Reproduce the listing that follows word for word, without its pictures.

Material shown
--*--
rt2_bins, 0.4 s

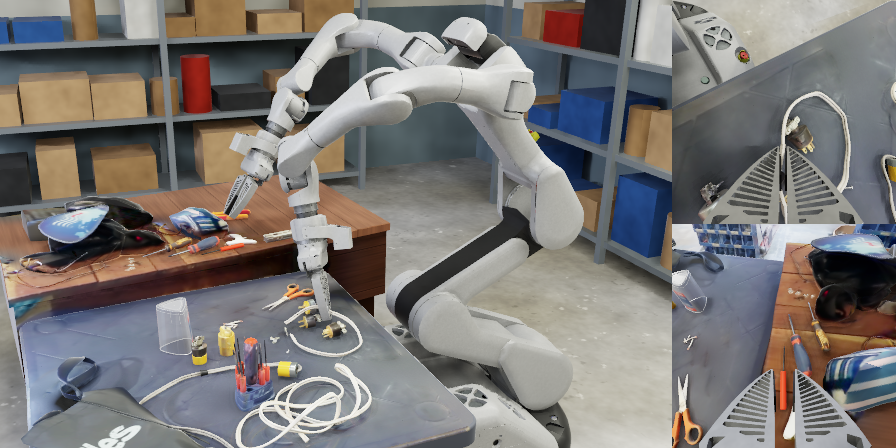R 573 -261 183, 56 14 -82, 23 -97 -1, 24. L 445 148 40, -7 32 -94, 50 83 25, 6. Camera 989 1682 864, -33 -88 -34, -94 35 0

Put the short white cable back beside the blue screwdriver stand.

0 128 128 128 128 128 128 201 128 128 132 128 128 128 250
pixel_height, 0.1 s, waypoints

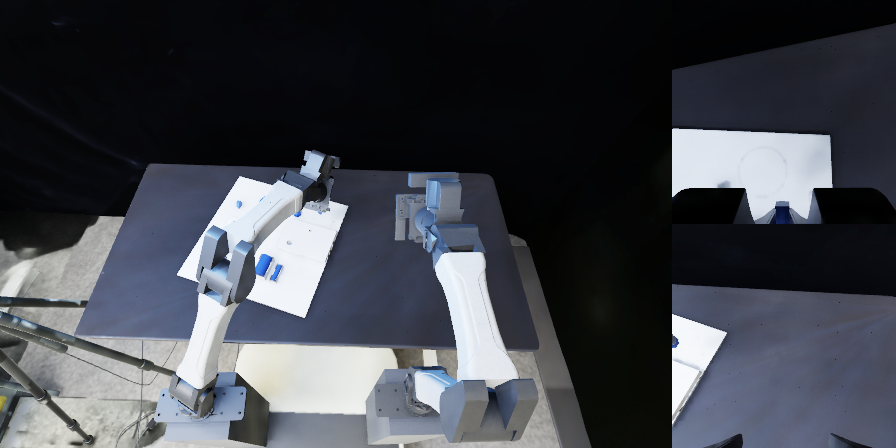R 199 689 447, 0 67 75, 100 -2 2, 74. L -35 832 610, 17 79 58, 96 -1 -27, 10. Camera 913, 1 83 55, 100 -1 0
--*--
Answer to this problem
rt2_bins, 0.4 s

R 573 -261 183, 56 14 -82, 23 -97 -1, 24. L 445 148 40, -7 32 -94, 50 83 25, 6. Camera 989 1682 864, -33 -88 -34, -94 35 0

Put the short white cable back beside the blue screwdriver stand.

0 128 128 128 128 128 128 201 128 128 132 128 128 128 250
pixel_height, 0.1 s, waypoints

R 199 689 447, 0 67 75, 100 -2 2, 74. L -35 832 610, 17 79 58, 96 -1 -27, 10. Camera 913, 1 83 55, 100 -1 0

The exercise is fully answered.